CROSS-REFERENCE TO RELATED APPLICATION

The present application relies on, for priority, China Patent Application number 201711433384.6 entitled “LED Filament Lamp”, filed on Dec. 26, 2017, which is also herein incorporated by reference in its entirety.

TECHNICAL FIELD

The present invention relates to the technical field of lighting devices, in particular to an LED filament lamp.

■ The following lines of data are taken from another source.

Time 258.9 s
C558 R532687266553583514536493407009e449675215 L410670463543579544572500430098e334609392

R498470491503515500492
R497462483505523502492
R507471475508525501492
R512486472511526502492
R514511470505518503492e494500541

BACKGROUND OF THE INVENTION

LED is an abbreviation of light emitting diode. The basic structure of an LED is an electroluminescent semiconductor chip. The chip is fixed at a bracket with silver glue or white glue; then, the chip and a circuit board are connected using a silver wire or a gold wire; and epoxy resin is applied to seal all around to play the role of protecting the internal core wire; and finally, a housing is installed. Therefore, LED lamps have high vibration resistance. As a novel lighting source, energy-saving LED lamps are popular among the masses and have won great support from the country by virtue of their obvious features such as energy conservation, sanitation, environmental friendliness and long service life.
For a traditional LED lamp, for example, the Chinese patent CN205424483U discloses the following technical contents: a simple LED filament lamp, comprises an LED filament, a bulb shell and an electrical connector, and further comprises a circuit board, a driving circuit and sealant; the LED filament is arranged on one side of the circuit board; the driving circuit is arranged on the other side or two sides of the circuit board; the driving circuit has an output terminal electrically connected with the LED filament, and an input terminal electrically connected with the electrical connector; and the sealant is applied to mutually connect, fix, and seal the circuit board, the electrical connector, and the bulb shell.
At the same time, for an existing LED filament, a strip-shaped substrate is usually fixed with a plurality of LED wafers, and the plurality of LED wafers are connected in series or in parallel using metal wires. The LED filament light-emitting device using such encapsulation approach can use the direct current only, so that when the LED filament light-emitting device is used at an application terminal, conversion from the alternating current to the direct current is needed.
The Chinese patent CN106900116A discloses the following technical contents: An AC(AC is an abbreviation of alternating current, hereinafter inclusive) driving LED light source, comprises a first LED unit, a second LED unit, a third LED unit, a fourth LED unit and a fifth LED unit; the first LED unit, the second LED unit, the third LED unit and the fourth LED unit are connected with one another to form a full-bridge rectifying circuit; an AC power supply is connected between one pair of opposite angles of the full-bridge rectifying unit, and the fifth LED unit is connected between the other pair of opposite angles of the full-bridge rectifying unit; in a positive period of the AC power supply, the first LED unit, the fifth LED unit and the fourth LED unit are switched on; in a negative period of the AC power supply, the second LED unit, the fifth LED unit and the third LED unit are switched on, wherein one or more of the first LED unit, the second unit, the third LED unit, the fourth LED unit and the fifth LED unit is (are) provided with a constant-current IC chip such that a constant current is generated in the positive period and negative period of the AC power supply, and an after-glow fluorescent layer is coated on the surface of each one of the first LED unit, the second unit, the third LED unit and the fourth LED unit to eliminate strobe flash.
Products manufactured according to the above two technical solutions are complicated in structure; during the production process, sealant is needed to fix all structural components, and it fails to realize practical connection to the AC power supply. Therefore, the bulb production process is very complicated. At the same time, traditional LED lamps all have a circuit board and a driving circuit, which occupy a very large space in bulbs and cause an increase in the production cost.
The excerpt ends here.